Kubernetes node health monitoring and auto-remediation system. Node Doctor runs as a DaemonSet on each node, performing comprehensive health checks and automatically fixing common problems.

Table of Contents

Features

  • Comprehensive Health Checks

    • System resources (CPU, memory, disk)
    • Network connectivity (DNS, gateway, external)
    • Kubernetes components (kubelet, API server, container runtime)
    • Custom plugin execution
    • Log pattern matching
  • Auto-Remediation

    • Automatic problem resolution with safety mechanisms
    • Cooldown periods and rate limiting
    • Circuit breaker pattern
    • Dry-run mode for testing
    • Remediation history tracking
  • Multiple Export Channels

    • Kubernetes node conditions and events
    • Node annotations
    • HTTP health endpoints on hostPort
    • Prometheus metrics
  • Safety First

    • Multiple layers of protection against remediation storms
    • Configurable per-problem remediation strategies
    • Audit trail for all remediation actions
    • Fail-safe defaults

Architecture

Node Doctor is based on the proven architecture of Node Problem Detector but extends it with comprehensive auto-remediation capabilities.

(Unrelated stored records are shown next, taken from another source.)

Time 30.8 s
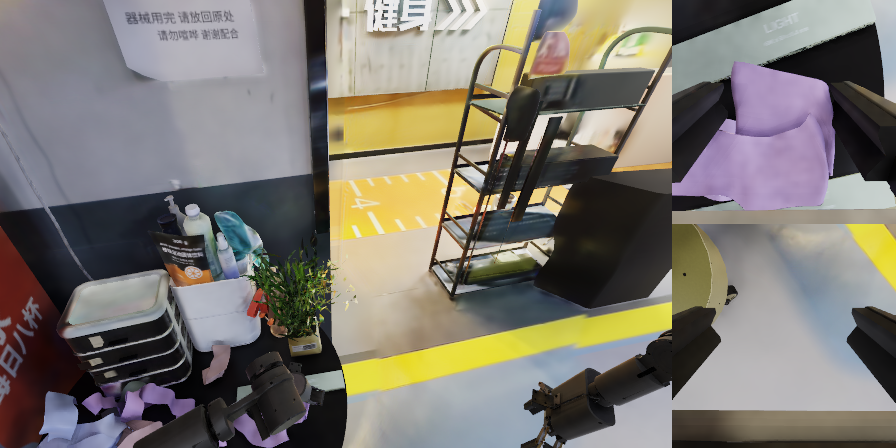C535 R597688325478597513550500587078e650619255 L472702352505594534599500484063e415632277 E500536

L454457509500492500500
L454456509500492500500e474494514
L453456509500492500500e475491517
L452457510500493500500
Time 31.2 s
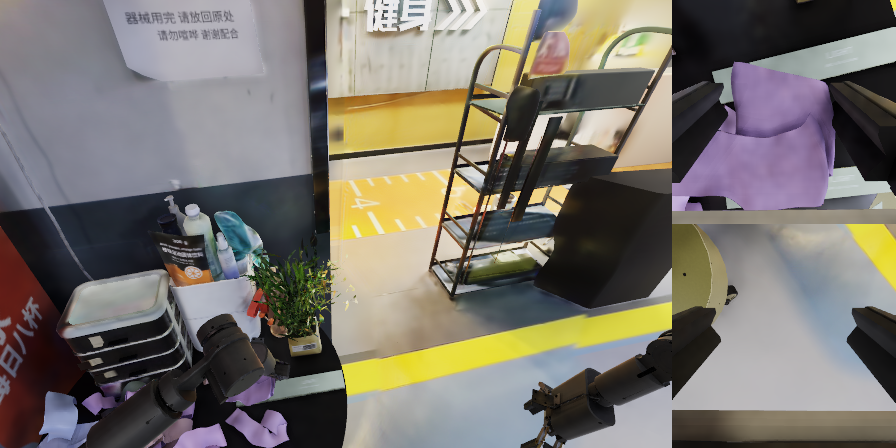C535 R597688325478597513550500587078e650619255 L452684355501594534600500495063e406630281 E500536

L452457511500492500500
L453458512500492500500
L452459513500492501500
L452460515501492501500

┌─────────────────────────────────────────────────────────────┐
│                        Node Doctor                           │
│                                                               │
│  ┌──────────────┐  ┌──────────────┐  ┌──────────────┐      │
│  │   System     │  │   Network    │  │ Kubernetes   │      │
│  │   Monitors   │  │   Monitors   │  │   Monitors   │ ...  │
│  └──────┬───────┘  └──────┬───────┘  └──────┬───────┘      │
│         │                  │                  │               │
│         └──────────────────┼──────────────────┘              │
│                            ▼                                  │
│                  ┌─────────────────┐                         │
│                  │     Problem     │                         │
│                  │    Detector     │                         │
│                  │  (Orchestrator) │                         │
│                  └─────────┬───────┘                         │
│                            │                                  │
│         ┌──────────────────┼──────────────────┐             │
│         ▼                  ▼                   ▼             │
│  ┌──────────┐      ┌─────────────┐    ┌─────────────┐      │
│  │    K8s   │      │ Remediator  │    │ Prometheus  │      │
│  │ Exporter │      │   Registry  │    │  Exporter   │      │
│  └──────────┘      └─────────────┘    └─────────────┘      │
└─────────────────────────────────────────────────────────────┘

See docs/architecture.md for detailed architecture information.

Quick Start

Detailed Guide: For comprehensive instructions including Grafana dashboard import and configuration options, see the Quick Start Guide.

Prerequisites

  • Kubernetes 1.20+
  • Node OS: Linux

Version Compatibility

Component Minimum Version Recommended
Go 1.21 1.22+
Kubernetes 1.20 1.28+
Node OS Linux kernel 4.15+ 5.4+
Container Runtime containerd 1.6+, Docker 20.10+ containerd 1.7+

Installation

Option 1: Helm Chart (Recommended)

The easiest way to deploy Node Doctor is using the Helm chart:

# Add the SupportTools Helm repository
helm repo add supporttools https://charts.support.tools
helm repo update

# Install Node Doctor
helm install node-doctor supporttools/node-doctor \
  --namespace node-doctor \
  --create-namespace

# Verify deployment
kubectl get daemonset -n node-doctor node-doctor
kubectl get pods -n node-doctor -l app.kubernetes.io/name=node-doctor

Custom Installation with Values:

# Install with custom values
helm install node-doctor supporttools/node-doctor \
  --namespace node-doctor \
  --create-namespace \
  -f custom-values.yaml

# Or override specific values
helm install node-doctor supporttools/node-doctor \
  --namespace node-doctor \
  --create-namespace \
  --set settings.logLevel=debug \
  --set settings.enableRemediation=false

See helm/node-doctor/README.md for complete Helm chart documentation and configuration options.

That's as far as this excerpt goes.